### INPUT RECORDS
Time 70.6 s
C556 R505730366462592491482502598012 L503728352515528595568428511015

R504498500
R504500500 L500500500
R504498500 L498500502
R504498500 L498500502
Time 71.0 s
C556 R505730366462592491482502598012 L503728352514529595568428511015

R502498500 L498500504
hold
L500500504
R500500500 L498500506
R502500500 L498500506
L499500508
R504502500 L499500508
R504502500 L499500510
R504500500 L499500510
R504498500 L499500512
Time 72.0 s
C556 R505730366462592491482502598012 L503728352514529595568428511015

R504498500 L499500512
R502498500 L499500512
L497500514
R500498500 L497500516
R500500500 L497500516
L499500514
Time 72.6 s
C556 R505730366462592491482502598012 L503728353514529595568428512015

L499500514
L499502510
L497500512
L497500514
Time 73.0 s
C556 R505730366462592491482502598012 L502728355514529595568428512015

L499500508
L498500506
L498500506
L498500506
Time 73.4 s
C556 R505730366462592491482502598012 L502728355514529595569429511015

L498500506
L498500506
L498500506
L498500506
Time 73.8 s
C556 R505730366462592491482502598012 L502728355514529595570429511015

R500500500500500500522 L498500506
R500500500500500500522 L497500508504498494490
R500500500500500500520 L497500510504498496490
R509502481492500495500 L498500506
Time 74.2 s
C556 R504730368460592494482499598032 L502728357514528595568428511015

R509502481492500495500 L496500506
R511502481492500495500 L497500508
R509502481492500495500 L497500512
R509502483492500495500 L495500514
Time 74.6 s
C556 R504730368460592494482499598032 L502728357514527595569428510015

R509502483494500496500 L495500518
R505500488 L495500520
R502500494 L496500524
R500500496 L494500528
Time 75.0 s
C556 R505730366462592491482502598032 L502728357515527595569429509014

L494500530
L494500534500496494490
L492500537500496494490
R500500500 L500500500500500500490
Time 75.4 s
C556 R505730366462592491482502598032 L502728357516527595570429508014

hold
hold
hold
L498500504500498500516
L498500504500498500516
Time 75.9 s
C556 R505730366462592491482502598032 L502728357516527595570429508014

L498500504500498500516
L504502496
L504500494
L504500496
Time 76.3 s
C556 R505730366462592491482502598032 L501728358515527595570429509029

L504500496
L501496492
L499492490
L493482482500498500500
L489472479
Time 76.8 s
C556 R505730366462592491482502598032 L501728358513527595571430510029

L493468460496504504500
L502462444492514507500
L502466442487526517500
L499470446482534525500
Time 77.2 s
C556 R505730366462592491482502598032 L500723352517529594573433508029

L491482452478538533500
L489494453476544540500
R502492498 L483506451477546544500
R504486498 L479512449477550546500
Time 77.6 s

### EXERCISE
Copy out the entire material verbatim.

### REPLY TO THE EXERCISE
Time 70.6 s
C556 R505730366462592491482502598012 L503728352515528595568428511015

R504498500
R504500500 L500500500
R504498500 L498500502
R504498500 L498500502
Time 71.0 s
C556 R505730366462592491482502598012 L503728352514529595568428511015

R502498500 L498500504
hold
L500500504
R500500500 L498500506
R502500500 L498500506
L499500508
R504502500 L499500508
R504502500 L499500510
R504500500 L499500510
R504498500 L499500512
Time 72.0 s
C556 R505730366462592491482502598012 L503728352514529595568428511015

R504498500 L499500512
R502498500 L499500512
L497500514
R500498500 L497500516
R500500500 L497500516
L499500514
Time 72.6 s
C556 R505730366462592491482502598012 L503728353514529595568428512015

L499500514
L499502510
L497500512
L497500514
Time 73.0 s
C556 R505730366462592491482502598012 L502728355514529595568428512015

L499500508
L498500506
L498500506
L498500506
Time 73.4 s
C556 R505730366462592491482502598012 L502728355514529595569429511015

L498500506
L498500506
L498500506
L498500506
Time 73.8 s
C556 R505730366462592491482502598012 L502728355514529595570429511015

R500500500500500500522 L498500506
R500500500500500500522 L497500508504498494490
R500500500500500500520 L497500510504498496490
R509502481492500495500 L498500506
Time 74.2 s
C556 R504730368460592494482499598032 L502728357514528595568428511015

R509502481492500495500 L496500506
R511502481492500495500 L497500508
R509502481492500495500 L497500512
R509502483492500495500 L495500514
Time 74.6 s
C556 R504730368460592494482499598032 L502728357514527595569428510015

R509502483494500496500 L495500518
R505500488 L495500520
R502500494 L496500524
R500500496 L494500528
Time 75.0 s
C556 R505730366462592491482502598032 L502728357515527595569429509014

L494500530
L494500534500496494490
L492500537500496494490
R500500500 L500500500500500500490
Time 75.4 s
C556 R505730366462592491482502598032 L502728357516527595570429508014

hold
hold
hold
L498500504500498500516
L498500504500498500516
Time 75.9 s
C556 R505730366462592491482502598032 L502728357516527595570429508014

L498500504500498500516
L504502496
L504500494
L504500496
Time 76.3 s
C556 R505730366462592491482502598032 L501728358515527595570429509029

L504500496
L501496492
L499492490
L493482482500498500500
L489472479
Time 76.8 s
C556 R505730366462592491482502598032 L501728358513527595571430510029

L493468460496504504500
L502462444492514507500
L502466442487526517500
L499470446482534525500
Time 77.2 s
C556 R505730366462592491482502598032 L500723352517529594573433508029

L491482452478538533500
L489494453476544540500
R502492498 L483506451477546544500
R504486498 L479512449477550546500
Time 77.6 s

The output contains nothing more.